A simple HttpClient class would be the most direct way to perform an HTTP post operation on a URL, but after scanning the java.net package, you'll come up empty. Some open source HTTP clients are available, but I have not tested them. (If you have tested those clients, drop me an email regarding their utility and stability.) Interestingly, there is an HttpClient in the sun.net.www.http package that is shipped with the JDK (and used by HttpURLConnection), but it is not part of the public API. Instead, the java.net URL classes were designed to be extremely generic and take advantage of dynamic class-loading of both protocols and content handlers. Before we jump into the specific problems with posting, let's examine the overall structure of the classes we will use (either directly or indirectly).

This UML diagram of the URL-related classes in the java.net package illustrates the classes' interrelatedness. (The diagram was created with ArgoUML -- see Resources for a link.) For brevity's sake, the diagram shows only key methods and no data members.

URL classes

Pitfall 5 centers on the main class: URLConnection. However, you cannot instantiate that class directly -- it is abstract. Instead, you will receive a reference to a specific subclass of URLConnection via the URL class.

Admittedly, the figure above is complex. The general sequence of events works like this: A static URL commonly specifies the location of some content and the protocol needed to access it. The first time the URL class is used, a URLStreamHandlerFactory singleton is created. That factory generates an URLStreamHandler that understands the access protocol specified in the URL. The URLStreamHandler instantiates the appropriate URLConnection class, which opens a connection to the URL and instantiates the appropriate ContentHandler to handle the content at the URL.
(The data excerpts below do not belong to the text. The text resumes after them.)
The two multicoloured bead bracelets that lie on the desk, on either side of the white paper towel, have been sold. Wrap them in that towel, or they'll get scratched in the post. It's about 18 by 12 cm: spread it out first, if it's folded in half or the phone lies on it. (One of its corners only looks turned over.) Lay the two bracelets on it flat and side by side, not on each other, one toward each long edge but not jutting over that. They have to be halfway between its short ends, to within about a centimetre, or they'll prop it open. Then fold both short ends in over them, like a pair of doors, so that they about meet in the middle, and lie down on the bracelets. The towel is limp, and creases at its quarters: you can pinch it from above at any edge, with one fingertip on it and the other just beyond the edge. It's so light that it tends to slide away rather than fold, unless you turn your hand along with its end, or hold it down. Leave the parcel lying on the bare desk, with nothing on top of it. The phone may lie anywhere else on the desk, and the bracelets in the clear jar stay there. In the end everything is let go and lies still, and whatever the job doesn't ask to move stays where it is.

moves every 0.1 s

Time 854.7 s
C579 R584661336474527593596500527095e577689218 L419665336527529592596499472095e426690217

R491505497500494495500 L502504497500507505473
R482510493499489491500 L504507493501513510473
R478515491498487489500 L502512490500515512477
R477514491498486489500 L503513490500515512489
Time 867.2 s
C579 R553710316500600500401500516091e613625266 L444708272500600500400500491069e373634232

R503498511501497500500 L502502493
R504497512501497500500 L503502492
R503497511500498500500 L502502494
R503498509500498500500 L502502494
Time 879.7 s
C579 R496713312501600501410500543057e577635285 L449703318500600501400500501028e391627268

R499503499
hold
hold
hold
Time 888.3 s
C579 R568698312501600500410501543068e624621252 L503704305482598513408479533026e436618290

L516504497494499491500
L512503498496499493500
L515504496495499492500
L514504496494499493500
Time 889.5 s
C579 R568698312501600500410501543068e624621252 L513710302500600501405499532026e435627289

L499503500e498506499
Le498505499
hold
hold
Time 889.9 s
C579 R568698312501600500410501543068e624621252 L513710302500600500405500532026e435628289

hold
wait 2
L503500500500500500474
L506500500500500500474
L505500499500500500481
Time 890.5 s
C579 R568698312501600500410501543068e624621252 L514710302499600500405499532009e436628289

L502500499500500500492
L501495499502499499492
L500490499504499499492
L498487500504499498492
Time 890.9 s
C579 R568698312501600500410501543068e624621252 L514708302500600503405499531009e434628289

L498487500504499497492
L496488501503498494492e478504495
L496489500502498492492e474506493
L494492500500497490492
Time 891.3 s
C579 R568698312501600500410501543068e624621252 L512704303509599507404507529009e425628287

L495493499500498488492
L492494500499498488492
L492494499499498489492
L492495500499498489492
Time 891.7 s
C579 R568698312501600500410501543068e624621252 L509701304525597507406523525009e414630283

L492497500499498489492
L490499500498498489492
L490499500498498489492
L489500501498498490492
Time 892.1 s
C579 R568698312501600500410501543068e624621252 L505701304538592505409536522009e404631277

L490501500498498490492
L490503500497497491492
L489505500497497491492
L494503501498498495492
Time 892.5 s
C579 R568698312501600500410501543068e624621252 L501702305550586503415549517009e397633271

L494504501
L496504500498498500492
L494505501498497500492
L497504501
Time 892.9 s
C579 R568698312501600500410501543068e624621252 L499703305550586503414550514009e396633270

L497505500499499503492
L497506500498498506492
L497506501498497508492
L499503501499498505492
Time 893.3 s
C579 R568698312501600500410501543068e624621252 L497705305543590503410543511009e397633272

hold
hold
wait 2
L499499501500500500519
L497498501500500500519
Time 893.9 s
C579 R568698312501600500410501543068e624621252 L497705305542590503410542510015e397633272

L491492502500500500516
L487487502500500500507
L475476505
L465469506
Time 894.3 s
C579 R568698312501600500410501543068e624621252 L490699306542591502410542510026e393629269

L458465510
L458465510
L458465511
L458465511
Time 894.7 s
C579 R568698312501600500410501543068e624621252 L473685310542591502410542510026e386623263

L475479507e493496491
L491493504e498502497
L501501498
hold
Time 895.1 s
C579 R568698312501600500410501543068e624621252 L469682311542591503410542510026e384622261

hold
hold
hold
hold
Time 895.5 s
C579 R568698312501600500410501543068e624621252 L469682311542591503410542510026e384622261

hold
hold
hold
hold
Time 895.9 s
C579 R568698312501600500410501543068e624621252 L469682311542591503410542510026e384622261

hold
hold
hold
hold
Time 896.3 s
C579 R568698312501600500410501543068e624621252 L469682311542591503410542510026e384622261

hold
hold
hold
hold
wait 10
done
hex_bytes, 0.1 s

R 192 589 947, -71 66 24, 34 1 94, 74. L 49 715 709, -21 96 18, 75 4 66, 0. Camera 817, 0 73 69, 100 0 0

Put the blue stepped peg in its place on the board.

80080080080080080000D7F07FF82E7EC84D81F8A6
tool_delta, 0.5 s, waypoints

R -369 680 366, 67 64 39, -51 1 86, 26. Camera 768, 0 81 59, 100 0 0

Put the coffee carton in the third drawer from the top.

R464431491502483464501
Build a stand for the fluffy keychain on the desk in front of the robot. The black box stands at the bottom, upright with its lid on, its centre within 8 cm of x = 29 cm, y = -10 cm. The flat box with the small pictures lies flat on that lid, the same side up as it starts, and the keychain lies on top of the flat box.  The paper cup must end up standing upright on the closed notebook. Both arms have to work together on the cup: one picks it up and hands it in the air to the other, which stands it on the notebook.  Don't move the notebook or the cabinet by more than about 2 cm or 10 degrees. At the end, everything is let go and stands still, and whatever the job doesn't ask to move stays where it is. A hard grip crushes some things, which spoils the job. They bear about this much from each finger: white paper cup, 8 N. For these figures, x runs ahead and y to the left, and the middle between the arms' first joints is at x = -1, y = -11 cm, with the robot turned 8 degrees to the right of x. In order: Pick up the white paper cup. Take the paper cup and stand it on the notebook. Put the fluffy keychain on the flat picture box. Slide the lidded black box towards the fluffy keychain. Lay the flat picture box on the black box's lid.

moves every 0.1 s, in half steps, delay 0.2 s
So what is the problem? Because of the classes' overly generic design, they lack a clear conceptual model. In his book, The Design of Everyday Things (Doubleday, 1990), Donald Norman states that one of the primary principles of good design is a sound conceptual model that allows us to "predict the effects of our actions." Some problems with the URL classes' conceptual model include:

  • The URL class is conceptually overloaded. A URL is merely an abstraction for an address or an endpoint. In fact, a better design would feature URL subclasses that differentiate static resources from dynamic services. Missing conceptually is a URLClient class that uses the URL as the endpoint to read from or write to.
  • The URL class is biased toward retrieving data from a URL. There are three methods that retrieve content from a URL, but only one that writes data to a URL. That disparity would be better served with a URL subclass for static resources that only has a read operation; the URL subclass for dynamic services would have both read and write methods. That design would provide a clean conceptual model for use.
  • Calling the protocol handlers "stream" handlers is confusing because their primary purpose is to generate (or build) a connection. A better model would emulate the Java API for XML Processing (JAXP), where a DocumentBuilderFactory produces a DocumentBuilder, which produces a Document. Applying that model to the URL classes would yield a URLConnectorFactory that generates a URLConnector that produces a URLConnection.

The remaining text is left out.